As we stood facing each other it was rather like looking at myself in a mirror. The likeness struck me as uncanny … On the stage it is something if you can resemble a man after using every artifice of make-up, but in this case there was no need for false eyebrows, padded cheeks, or anything of that kind. I was extraordinarily like the General, and as I afterwards discovered, the two of us were remarkably alike when we were boys.
They were both Antipodean: James grew up in Perth, a son of the chief justice of Western Australia, Montgomery in Hobart, a son of the Bishop of Tasmania. Though James at 46 was eleven years younger than Montgomery, he looked older because he smoked and drank heavily. (Monty was teetotal and detested cigarettes.) Now the younger man studied the older’s high-pitched, incisive way of talking, and his voice as parched as the desert. ‘Everything will be all right. Don’t worry about it,’ said the general to the actor.
The RAF took James up for a spin to make sure that, like Monty, he did not get airsick, and then Wing Commander Dennis Wheatley of LCS drove him back from RAF Northolt. There were costume-fittings for the right uniform with five rows of medals. A gold breast-pocket watch chain was bought from Woolworth’s and James’s missing middle finger was covered up with a dummy finger strapped to the others, ready for the final rehearsal with a man from MI5 who called himself Brigadier Heywood. James trimmed his moustache shorter, greyed his temples with greasepaint and put on Monty’s leather flying jacket and black beret at the right angle to pose for the photographs Churchill wanted to see. He was given khaki handkerchiefs monogrammed with the initials B.L.M. to leave around, and a small Bible like the one Monty always carried. Whenever he felt paralysed with fear, the equivalent of Hyde had to master Jekyll: ‘With a violent effort I pushed James aside and became Monty.’
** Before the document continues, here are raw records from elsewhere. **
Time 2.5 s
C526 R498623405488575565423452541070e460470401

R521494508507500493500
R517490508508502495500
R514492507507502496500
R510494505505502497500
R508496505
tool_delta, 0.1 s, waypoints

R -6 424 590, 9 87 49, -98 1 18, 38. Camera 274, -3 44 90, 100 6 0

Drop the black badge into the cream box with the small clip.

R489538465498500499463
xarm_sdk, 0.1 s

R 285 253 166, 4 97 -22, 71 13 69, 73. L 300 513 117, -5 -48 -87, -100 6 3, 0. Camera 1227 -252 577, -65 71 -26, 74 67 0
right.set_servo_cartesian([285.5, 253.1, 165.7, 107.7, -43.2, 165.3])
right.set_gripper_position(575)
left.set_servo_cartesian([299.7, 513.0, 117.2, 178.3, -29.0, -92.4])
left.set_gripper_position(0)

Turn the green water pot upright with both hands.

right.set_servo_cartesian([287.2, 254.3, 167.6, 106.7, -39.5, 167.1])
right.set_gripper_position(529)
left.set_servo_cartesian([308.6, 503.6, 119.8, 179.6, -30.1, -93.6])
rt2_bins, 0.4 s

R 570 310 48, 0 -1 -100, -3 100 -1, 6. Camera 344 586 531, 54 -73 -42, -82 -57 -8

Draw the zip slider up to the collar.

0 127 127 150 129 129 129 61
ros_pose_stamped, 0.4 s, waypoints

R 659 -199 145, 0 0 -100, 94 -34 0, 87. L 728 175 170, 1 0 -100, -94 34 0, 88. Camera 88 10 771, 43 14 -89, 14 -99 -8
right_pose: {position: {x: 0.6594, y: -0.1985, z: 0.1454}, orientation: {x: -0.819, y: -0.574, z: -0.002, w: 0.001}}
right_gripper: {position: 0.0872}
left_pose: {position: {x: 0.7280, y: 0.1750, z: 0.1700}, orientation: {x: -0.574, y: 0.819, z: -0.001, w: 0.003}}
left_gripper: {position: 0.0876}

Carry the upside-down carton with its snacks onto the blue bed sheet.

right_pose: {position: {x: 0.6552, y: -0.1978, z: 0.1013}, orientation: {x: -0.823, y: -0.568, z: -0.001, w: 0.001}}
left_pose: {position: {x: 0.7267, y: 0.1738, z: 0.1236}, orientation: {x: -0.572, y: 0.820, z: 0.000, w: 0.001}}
James landed at Gibraltar early on 27 May. As Sefton Delmer had observed with Hitler, a famous man is ‘on’ as soon as there is a public. The curtain went up at the top of the aircraft steps. James thought that the Rock looked like a painted backcloth on a Drury Lane stage set. Other actors – top brass, troops, drivers with cars – were drawn up to greet the leading man. In the background, hidden among real Spanish workmen, were the villains of the piece, Hitler’s secret agents, watching and noting as they were supposed to. James went through the meeting and greeting with ‘a curious sense of unreality. It was if everything were taking place in a dream.’ As they drove through the streets of Gibraltar, troops came running and shouting ‘Good old Monty!’ The Guard of Honour saluted at Government House: the Governor of Gibraltar was now Lieutenant General Sir Ralph ‘Rusty’ Eastwood, who had been at Sandhurst with Montgomery and was in on the secret. ‘Monty’ saluted the Guard, shook hands and, chatting with Eastwood, walked into the Governor’s Palace holding him by the arm. In the Governor’s study, Eastwood took off his hat and sat down at his desk, staring fixedly at James, then smiled, jumped up, and warmly shook his hand again. ‘I wouldn’t have believed it possible,’ he exclaimed. ‘You’re simply splendid. I can’t get over it. You are Monty. I’ve known him for years.’
‘Monty’ and the Governor were positioned in the garden, in front of the stone frieze depicting Nelson’s victory at the Battle of Trafalgar, when two Spaniards, clean-shaven businessmen in dark suits, came through the garden gates on their way to talk to Lady Eastwood about the ancient Moroccan carpets in the house. Clifton James says they were known to be ‘two of Hitler’s cleverest agents, Gestapo-trained and quite ruthless’. He was babbling about the War Cabinet and ‘Plan 303’ when the pair approached and were introduced. They looked at him with awe and respect before going into the house, from which a ‘workman’ had also been studying him through a telescope. For the last act in Gibraltar, James talked more nonsense about ‘Plan 303’ and gave audible orders and instructions near the airport canteen where a Norwegian contact of the Germans worked.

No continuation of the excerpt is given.